I did it on my build it a has Bluetooth and RS232 USB board with a 2 way switch that I could direct link to my laptop or hook up to my phone through BT to monitor
You just cant do both at the same time I guess unless one is a read only (just thought about that)
Also don't hook the RS232 power to the board unless you disable the 5 or 3.3v from the computer because basically you will be putting 8 to 10v to the CPU n it doesn't like that..
I thought about doing the very same thing when doing my original MS II build not sure a MS III and my O2 sensor driver board would still fit in the Stock ECU case..
Good work as usual you were my inspiration for my original MS II when my original ECU died.

odonnell

Good deal! I'll drop a line when I'm getting close to the testing phase. I'll provide beer and any spare early NA parts I don't need that you want

Hi Dwizle, do you have any more info on that 2-in-1 board? I actually bought an HC-05 a few months ago for my 951's MS3Pro system that I was going to use for this. But my main concern is that if I needed a physical connection for some reason I would have to be creative with connections, and this is all supposed to be hidden in the DME case. I also read about issues with the baud rates (even after programming it to be 115200 some people still have problems) and flaky port scanning leading to TunerStudio not always finding the virtual COM port. But I'm all ears if you have a solution. Thanks!

WesinTX

odonnell

The topic of this evening's update is the crank trigger. As stated before, this is a common problem for standalones used in 944s.

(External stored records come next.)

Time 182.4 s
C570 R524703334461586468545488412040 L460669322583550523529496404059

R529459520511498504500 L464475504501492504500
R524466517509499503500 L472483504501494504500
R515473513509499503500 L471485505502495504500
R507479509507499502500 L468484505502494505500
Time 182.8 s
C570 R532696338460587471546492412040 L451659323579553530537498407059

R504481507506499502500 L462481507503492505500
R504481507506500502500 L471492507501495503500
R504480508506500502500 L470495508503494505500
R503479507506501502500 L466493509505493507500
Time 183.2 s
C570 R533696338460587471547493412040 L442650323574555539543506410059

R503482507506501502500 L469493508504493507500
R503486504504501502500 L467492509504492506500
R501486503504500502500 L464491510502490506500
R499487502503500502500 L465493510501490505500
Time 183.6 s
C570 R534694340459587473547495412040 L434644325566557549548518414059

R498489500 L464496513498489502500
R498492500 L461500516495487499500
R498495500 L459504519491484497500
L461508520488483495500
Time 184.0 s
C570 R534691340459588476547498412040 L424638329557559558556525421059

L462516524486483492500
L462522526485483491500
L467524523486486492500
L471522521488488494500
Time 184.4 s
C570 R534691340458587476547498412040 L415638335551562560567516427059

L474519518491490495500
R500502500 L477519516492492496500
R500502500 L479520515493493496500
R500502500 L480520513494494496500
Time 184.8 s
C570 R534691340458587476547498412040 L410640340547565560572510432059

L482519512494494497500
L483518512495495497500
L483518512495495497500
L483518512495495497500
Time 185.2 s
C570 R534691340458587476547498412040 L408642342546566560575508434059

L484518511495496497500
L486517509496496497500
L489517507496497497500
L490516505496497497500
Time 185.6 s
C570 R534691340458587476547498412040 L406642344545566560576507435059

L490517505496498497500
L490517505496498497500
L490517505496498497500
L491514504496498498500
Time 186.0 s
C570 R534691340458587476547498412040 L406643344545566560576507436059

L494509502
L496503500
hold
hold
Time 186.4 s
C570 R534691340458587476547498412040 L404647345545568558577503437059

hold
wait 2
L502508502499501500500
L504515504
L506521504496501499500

But first, some background for the uninitiated. The root cause of this dilemma is that the starter ring gear is used to provide the speed signal to the ECU so that it knows how fast the engine is spinning. For even primitive EFI, this is essential information so that the proper amount of fuel can be injected per the tune. It's also essential so the ECU knows the appropriate time to fire the ignition coil(s) in the cycle. The stock DME also uses a 2nd sensor, called the reference sensor, that reads a single stud protruding from the flywheel. This tells the computer the position of the crankshaft. Because the ring gear has identical teeth all the way around, there is no way for the ECU to know the crank position/angle by only using the speed sensor - it can only tell you how fast it's spinning.

The problem is ultimately that the number of teeth on the ring gear is quite high. At 6000 rpm, there are 130 or 132 teeth to count (NA and 951 respectively). It turns out that this adds up pretty quickly for a lot of ECUs and most people run into problems as the processor can't keep up with the constant calculations as the signals come in. The stock DME accomplished this by using a bespoke S100 chip, which processes the 2 signals into something the DME can actually use. Without hardware like this, it's not always straightforward to make them work. I looked at using S100 chips from core DMEs but I'm not an electrical engineer and promptly gave up.

At the time of this writing, these are your options for using the stock speed and reference sensors over the bellhousing:

• Buy a VEMS or other EMS because it already has native support for the 130+1 (NA) and 132+1 (951) signals. Most expensive option, and not a solution if you're considering an ECU like this DIY one.
• Purchase a 60-2 pattern flywheel and only use the reference sensor. For an NA, a 944S or S2 part is a direct fit. For a 951, the TTV 60-2 flywheel is great. I have one for my 951 - expect to spend $400-600 including customs. The process of changing a flywheel is not trivial.
• Use tri-tach mode (or equivalent, if not Megasquirt). This is an experimental feature on MS3 and later Megasquirts. It was designed for Audis which have 2 crank sensors and a cam sensor. The crank sensors are very similar to the 944 as far as using the ring gear plus a TDC reference stud on the flywheel. Unfortunately I haven't been able to find any success stories after reading every forum post I could turn up. This also isn't supported on MS2 and earlier, and the Microsquirt unit I'm using is based on MS2.
• This is a fringe solution, but one could build a divide-by-13 hardware divider if using a 130 tooth ring gear. I have no idea how to build something like that. The Megasquirt code requires that the value of 3600 / N is always an integer (no decimals), where "N" is the number of teeth. This number must also be divisible by the number of cylinders to yield an integer. Dividing 130 teeth by 2 or 5 is something you can do with an off-the-shelf part, but does not satisfy the requirements of the code.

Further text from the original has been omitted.